Wednesday, February 06, 2008

The Oh So Predictable Postponement

I Don't Usually Do This Kind of Thing

Yes, today was the supposed day of Blockbuster reckoning and lo, I found myself unable to complete quizmasterly duties and do a full results table thingummybobbins due to a slightly foreseen change in work circumstances and a Norwegian comedy of errors. If you think that I am actually making sense, well done!

Well, for the first time in two years, four months and six days (hey, that could almost be the title of an elephant abortion film ... my sweet lord, that is NOT funny ... but yes, it has been that LONG). I have been working in an office, surrounded by PEOPLE, and getting up at times of the day good citizens of this fair nation deem NORMAL, and being a PRODUCTIVE member of society. It's to do with TELEVISION. Glamorous? As glamorous as Charlie Brooker makes it out to be, but without the rampant runner-on-producer/star oral sex.

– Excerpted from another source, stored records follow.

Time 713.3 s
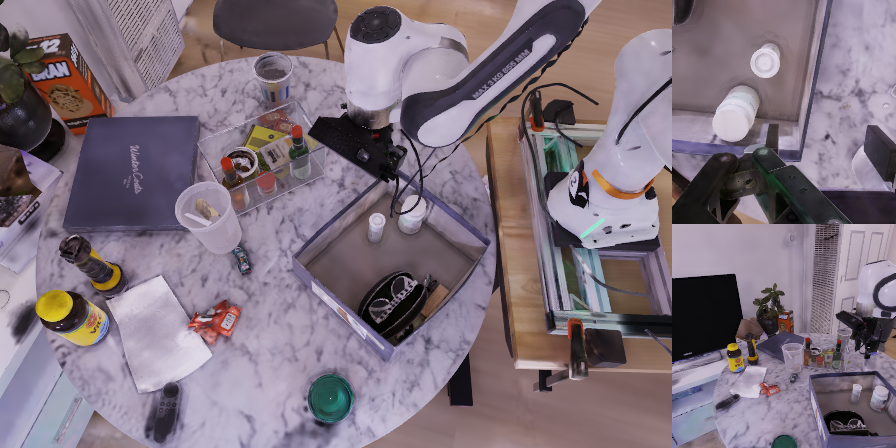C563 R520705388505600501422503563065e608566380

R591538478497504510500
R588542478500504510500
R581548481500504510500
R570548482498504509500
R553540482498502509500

It won't last I tells ya, and not just because I am getting a sniffely, red nosed-cloud and a throat as dry as my driest humour missiles (and you know how Gobi dry that can be when I am on form). RANDOM CAPITALISED WORDS.

Therefore, the Blockbuster deadline is delayed til February 17. Sometime during the day. I dunno when. Try me. Go on.

Instead, momentarily amuse yourself by watching me hold a sheet of ice while my hyperactive monkey of a mate, Oliver Marsh, headbutts it into many jagged splintery splashy pieces. See how we amuse ourselves in the Sussex countryside (at least, we don't have sex with animals and burn immigents.)

2 Comments:

Anonymous Anonymous said...

You reckon there's no lowly-office-monkey-on-senior-personnel oral shenanigans involved? You obviously haven't read your contract closely enough.

5:29 PM  
Blogger Unknown said...

This story makes me so happy. Well done Lavo!